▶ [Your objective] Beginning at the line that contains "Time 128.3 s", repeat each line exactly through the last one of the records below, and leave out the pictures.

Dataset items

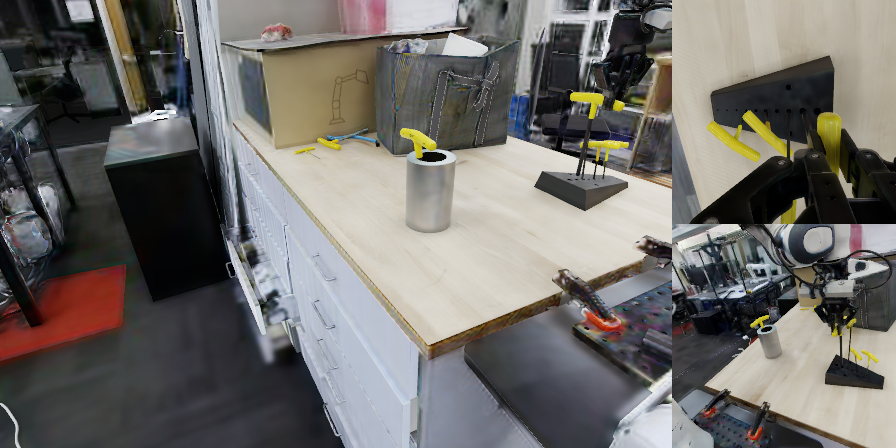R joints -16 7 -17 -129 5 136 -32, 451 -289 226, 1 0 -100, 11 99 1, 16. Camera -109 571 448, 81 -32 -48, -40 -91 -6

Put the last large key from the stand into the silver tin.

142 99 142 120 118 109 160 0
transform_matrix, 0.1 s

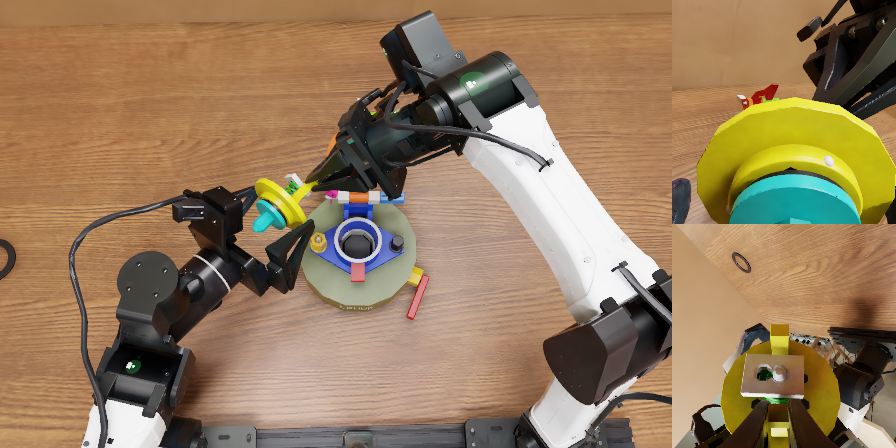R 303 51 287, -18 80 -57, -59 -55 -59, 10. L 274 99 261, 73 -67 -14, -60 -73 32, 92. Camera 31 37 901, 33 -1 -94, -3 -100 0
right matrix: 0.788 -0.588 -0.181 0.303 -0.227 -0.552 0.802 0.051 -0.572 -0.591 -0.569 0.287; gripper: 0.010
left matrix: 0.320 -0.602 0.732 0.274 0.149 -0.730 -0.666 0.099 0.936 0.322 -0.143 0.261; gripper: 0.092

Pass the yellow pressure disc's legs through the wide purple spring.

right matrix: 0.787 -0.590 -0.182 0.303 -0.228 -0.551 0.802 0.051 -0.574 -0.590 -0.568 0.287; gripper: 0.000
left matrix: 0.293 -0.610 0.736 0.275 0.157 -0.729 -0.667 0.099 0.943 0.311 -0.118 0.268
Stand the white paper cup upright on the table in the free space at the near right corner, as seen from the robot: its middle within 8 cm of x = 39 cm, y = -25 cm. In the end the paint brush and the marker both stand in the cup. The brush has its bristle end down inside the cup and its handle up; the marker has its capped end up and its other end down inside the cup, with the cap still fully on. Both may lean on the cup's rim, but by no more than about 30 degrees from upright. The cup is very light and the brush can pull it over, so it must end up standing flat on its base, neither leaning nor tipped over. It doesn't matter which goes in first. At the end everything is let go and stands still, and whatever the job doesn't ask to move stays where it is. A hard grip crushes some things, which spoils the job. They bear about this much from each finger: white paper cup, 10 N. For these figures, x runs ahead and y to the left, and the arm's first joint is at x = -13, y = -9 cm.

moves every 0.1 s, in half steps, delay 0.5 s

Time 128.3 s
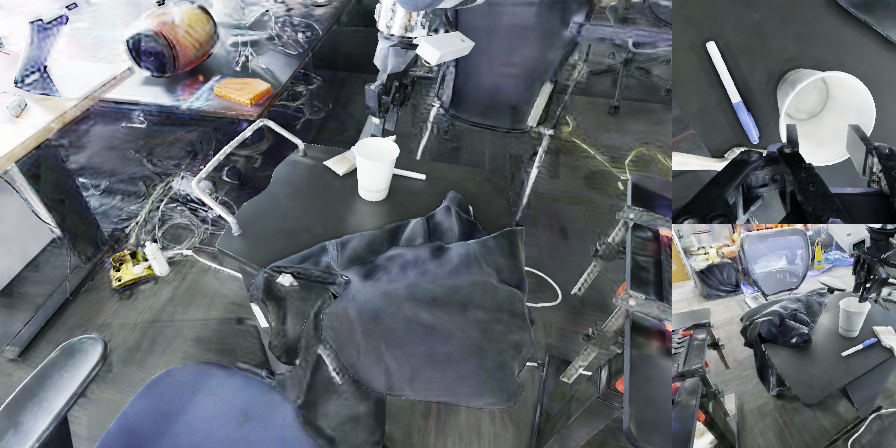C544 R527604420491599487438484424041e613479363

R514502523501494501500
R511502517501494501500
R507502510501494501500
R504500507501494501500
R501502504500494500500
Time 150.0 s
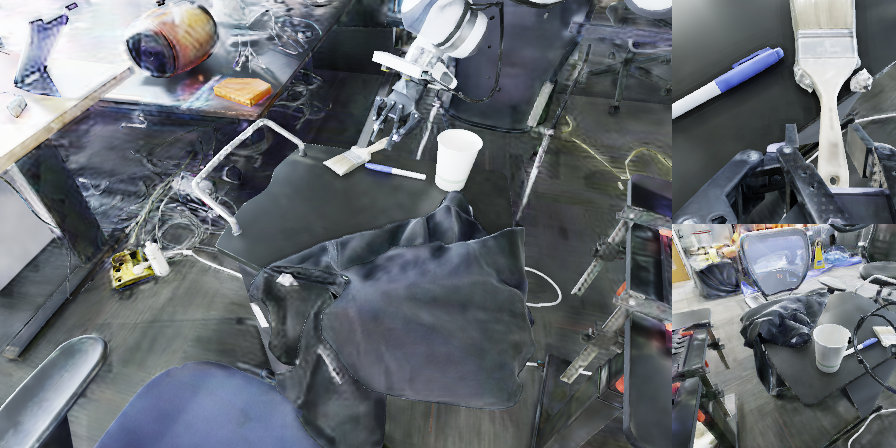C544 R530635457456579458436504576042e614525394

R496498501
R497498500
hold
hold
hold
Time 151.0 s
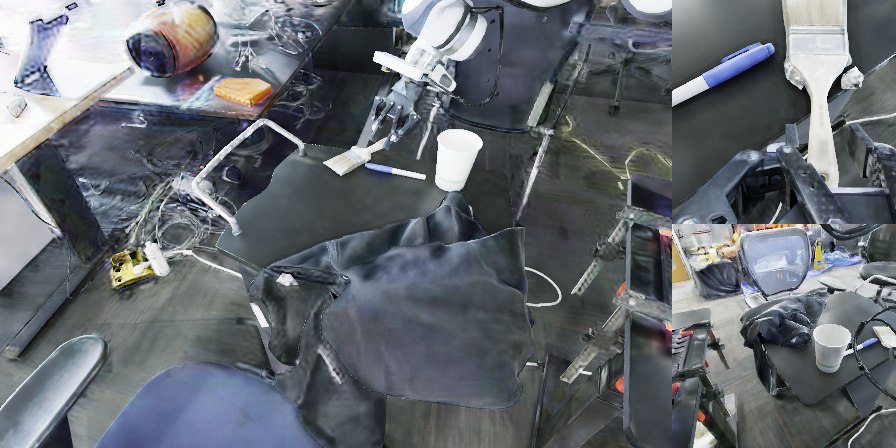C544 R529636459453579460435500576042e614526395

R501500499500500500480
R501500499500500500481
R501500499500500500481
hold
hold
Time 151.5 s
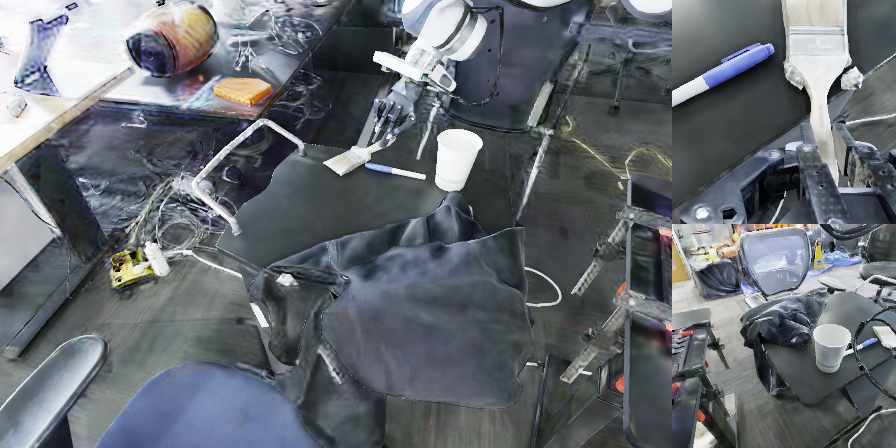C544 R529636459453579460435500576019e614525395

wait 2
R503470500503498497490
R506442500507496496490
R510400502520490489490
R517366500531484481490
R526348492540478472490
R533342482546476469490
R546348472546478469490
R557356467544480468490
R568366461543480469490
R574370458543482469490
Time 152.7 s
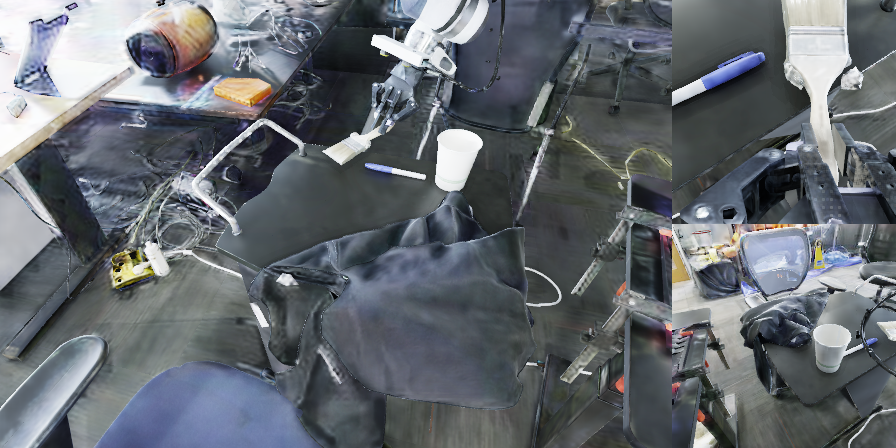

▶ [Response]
Time 128.3 s
C544 R527604420491599487438484424041e613479363

R514502523501494501500
R511502517501494501500
R507502510501494501500
R504500507501494501500
R501502504500494500500
Time 150.0 s
C544 R530635457456579458436504576042e614525394

R496498501
R497498500
hold
hold
hold
Time 151.0 s
C544 R529636459453579460435500576042e614526395

R501500499500500500480
R501500499500500500481
R501500499500500500481
hold
hold
Time 151.5 s
C544 R529636459453579460435500576019e614525395

wait 2
R503470500503498497490
R506442500507496496490
R510400502520490489490
R517366500531484481490
R526348492540478472490
R533342482546476469490
R546348472546478469490
R557356467544480468490
R568366461543480469490
R574370458543482469490
Time 152.7 s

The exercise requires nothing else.